Song
- Published: 1918
- Composer(s): F. Henri Klickmann
- Lyricist(s): Paul B. Armstrong

= There's a Little Blue Star in the Window (and It Means All the World to Me) =

There's a Little Blue Star in the Window (And it Means All the World to Me) is a 1918 World War I song. Its lyrics were written by Paul B. Armstrong, and its music by F. Henri Klickmann. Henry Burr performed the piece, and it is among his top 15 Billboard hits. Frank K. Root & Co. of Chicago, Illinois published the song.

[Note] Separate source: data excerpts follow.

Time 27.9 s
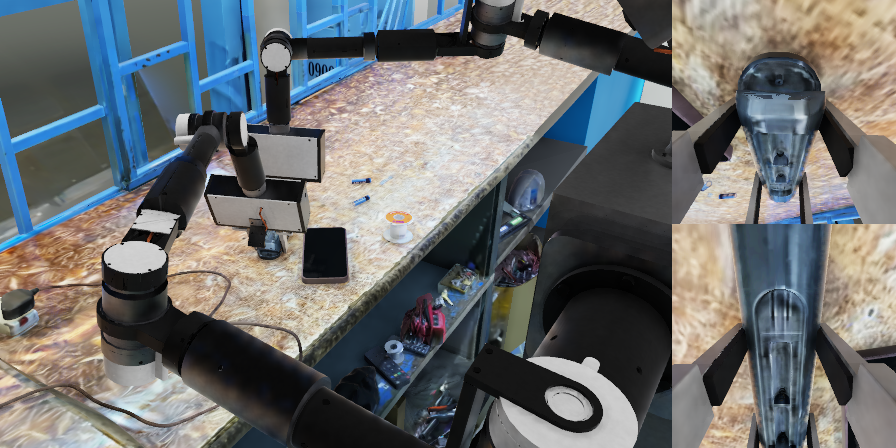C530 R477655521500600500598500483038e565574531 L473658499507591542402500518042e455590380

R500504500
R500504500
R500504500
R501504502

==Cover art and analysis==
The sheet music cover shows an open window with a Blue Star service flag hanging in it. The lyrics are told from a mother's point of view, who looks at the blue star as a symbol for her son fighting overseas. The chorus reads:

There are stars in the high heavens shining
With a promise of hope in their light;
There are stars in the field of Old Glory,
The emblem of honor and Right.
But no star ever shone with more brightness,
I know,
Than the one for my boy o'er the sea.
There's a little blue star in the window,
And it means all the world to me.

The symbol of the little blue star was to signify those families who had sons fighting the war effort. There were various ways to represent the blue star: posters, banners, pins, and plaques. If the son was killed in action, the blue star was traded in for a gold star.